А потом прибежавшие на выстрелы патрульные… Уж чего им Берман с Ми объясняли, не знаю, все внимание было поглощено долгожданными габаритами мигающих огней и врачами, сразу же принявшимися манипулировать над Ризом. Пищащие приборы, капельницы, кучи ампул, шприцы, кровь… Брат, осторожно осматривающий мои ушибы и ссадины, оттирающий с моих ладоней грязно-багряную засохшую корку, бросая тревожные взгляды. Наверное, ожидал, что начну кричать, биться в безобразной истерике, грохнусь в обморок… А я как болванчик, только глазами могла хлопать и кивать, ни слова ни выдавила. Не смогла. Даже когда Гилмор стал оседать без сознания от потери крови — ножевое ранение оказалось не серьезным, по современным меркам медицины, но глубоким.

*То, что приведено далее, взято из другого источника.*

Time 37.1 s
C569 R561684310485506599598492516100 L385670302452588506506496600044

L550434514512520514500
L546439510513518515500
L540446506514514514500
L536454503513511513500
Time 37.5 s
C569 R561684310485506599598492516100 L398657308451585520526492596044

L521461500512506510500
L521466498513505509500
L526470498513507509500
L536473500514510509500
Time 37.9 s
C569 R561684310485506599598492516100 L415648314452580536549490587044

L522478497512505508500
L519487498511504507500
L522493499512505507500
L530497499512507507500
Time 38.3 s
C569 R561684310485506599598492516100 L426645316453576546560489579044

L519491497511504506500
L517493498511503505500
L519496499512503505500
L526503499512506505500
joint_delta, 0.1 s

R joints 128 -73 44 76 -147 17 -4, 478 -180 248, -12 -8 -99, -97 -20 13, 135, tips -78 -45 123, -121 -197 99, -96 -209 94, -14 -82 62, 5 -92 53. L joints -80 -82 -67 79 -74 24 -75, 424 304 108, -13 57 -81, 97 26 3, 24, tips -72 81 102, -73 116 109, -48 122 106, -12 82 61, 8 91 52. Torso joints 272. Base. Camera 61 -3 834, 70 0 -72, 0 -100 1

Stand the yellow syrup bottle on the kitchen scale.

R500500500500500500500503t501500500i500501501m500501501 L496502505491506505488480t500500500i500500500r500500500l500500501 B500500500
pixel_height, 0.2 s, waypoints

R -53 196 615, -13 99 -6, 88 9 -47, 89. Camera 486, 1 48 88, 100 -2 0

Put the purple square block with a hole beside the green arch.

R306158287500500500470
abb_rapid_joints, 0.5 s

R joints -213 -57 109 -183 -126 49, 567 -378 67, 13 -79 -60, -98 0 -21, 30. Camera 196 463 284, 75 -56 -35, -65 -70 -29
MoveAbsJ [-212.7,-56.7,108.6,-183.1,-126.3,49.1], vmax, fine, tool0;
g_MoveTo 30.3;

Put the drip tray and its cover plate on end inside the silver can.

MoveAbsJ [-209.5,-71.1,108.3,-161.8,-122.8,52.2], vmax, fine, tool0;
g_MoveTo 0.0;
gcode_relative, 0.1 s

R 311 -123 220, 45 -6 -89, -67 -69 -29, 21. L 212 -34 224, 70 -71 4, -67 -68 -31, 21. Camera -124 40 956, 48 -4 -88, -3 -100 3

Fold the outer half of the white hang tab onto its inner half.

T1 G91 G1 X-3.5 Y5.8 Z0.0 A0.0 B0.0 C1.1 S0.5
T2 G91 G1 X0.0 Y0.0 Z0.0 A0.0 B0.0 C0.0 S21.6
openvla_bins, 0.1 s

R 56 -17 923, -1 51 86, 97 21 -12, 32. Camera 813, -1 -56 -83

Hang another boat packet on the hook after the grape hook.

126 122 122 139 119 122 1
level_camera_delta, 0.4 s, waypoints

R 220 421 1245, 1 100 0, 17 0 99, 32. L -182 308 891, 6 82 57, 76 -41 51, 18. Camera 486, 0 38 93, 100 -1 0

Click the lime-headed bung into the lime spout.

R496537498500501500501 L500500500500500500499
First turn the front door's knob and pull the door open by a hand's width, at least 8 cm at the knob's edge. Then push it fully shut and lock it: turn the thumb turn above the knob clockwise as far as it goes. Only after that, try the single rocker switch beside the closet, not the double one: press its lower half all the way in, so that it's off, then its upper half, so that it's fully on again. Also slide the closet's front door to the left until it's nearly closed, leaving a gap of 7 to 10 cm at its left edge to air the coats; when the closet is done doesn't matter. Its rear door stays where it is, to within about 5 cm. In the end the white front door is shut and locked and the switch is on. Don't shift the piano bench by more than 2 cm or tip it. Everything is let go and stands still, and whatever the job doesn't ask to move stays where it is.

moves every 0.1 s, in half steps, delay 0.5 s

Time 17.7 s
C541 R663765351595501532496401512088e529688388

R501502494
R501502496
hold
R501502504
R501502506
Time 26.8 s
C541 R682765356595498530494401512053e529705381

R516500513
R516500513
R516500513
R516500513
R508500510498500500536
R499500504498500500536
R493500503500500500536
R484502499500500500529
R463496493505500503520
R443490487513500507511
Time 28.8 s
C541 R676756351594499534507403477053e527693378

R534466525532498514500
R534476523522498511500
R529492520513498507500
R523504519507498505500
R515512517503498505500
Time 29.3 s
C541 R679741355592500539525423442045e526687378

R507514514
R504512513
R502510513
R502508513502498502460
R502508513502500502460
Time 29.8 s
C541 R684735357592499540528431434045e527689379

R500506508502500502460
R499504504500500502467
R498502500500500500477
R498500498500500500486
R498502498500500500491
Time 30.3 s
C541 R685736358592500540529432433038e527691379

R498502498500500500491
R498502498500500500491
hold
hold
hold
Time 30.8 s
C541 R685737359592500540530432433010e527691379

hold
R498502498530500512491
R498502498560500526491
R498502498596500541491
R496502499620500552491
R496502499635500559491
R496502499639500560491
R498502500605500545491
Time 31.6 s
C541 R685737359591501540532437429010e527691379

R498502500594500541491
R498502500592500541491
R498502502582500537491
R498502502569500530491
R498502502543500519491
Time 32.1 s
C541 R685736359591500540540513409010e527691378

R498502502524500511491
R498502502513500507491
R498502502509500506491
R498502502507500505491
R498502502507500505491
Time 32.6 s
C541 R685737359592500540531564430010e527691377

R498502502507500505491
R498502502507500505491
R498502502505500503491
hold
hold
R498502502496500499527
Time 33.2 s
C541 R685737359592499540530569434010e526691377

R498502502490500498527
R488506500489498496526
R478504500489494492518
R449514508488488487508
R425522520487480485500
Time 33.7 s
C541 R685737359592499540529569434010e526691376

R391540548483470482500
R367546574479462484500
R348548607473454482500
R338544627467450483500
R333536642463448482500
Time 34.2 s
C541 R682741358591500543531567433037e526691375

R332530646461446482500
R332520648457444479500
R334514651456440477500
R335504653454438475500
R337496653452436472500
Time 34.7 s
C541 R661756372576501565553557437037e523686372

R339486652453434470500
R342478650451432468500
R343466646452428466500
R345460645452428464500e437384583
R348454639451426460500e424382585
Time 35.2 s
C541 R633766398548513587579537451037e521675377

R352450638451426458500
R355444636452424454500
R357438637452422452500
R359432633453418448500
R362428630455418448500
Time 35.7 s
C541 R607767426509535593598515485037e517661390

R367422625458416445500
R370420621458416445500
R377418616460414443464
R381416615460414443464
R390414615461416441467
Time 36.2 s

Мне тоже понадобилось пару дней лечения, чтобы зализать свои раны — Трой бы и на неделю к койке приковал с удовольствием, но Сью встала за меня горой, шикая на мужа, чтобы он не препятствовал, как братец выразился «страдать над избитым мужиком». Другие мысли братца озвучивать не возьмусь, особенно те, которые не были произнесены вслух. Хочешь-не хочешь, а фракция накладывает свой отпечаток, хоть давно уже и не превыше крови. Но раз этот «кочевник» меня спас, то это уже совсем другое дело! Тем более, что к послушанию я склонности не имею на генетическом уровне. Зато Гилмора вытолкал взашей из фракции, стоило только тому оклематься и рискнуть приблизится к моей палате.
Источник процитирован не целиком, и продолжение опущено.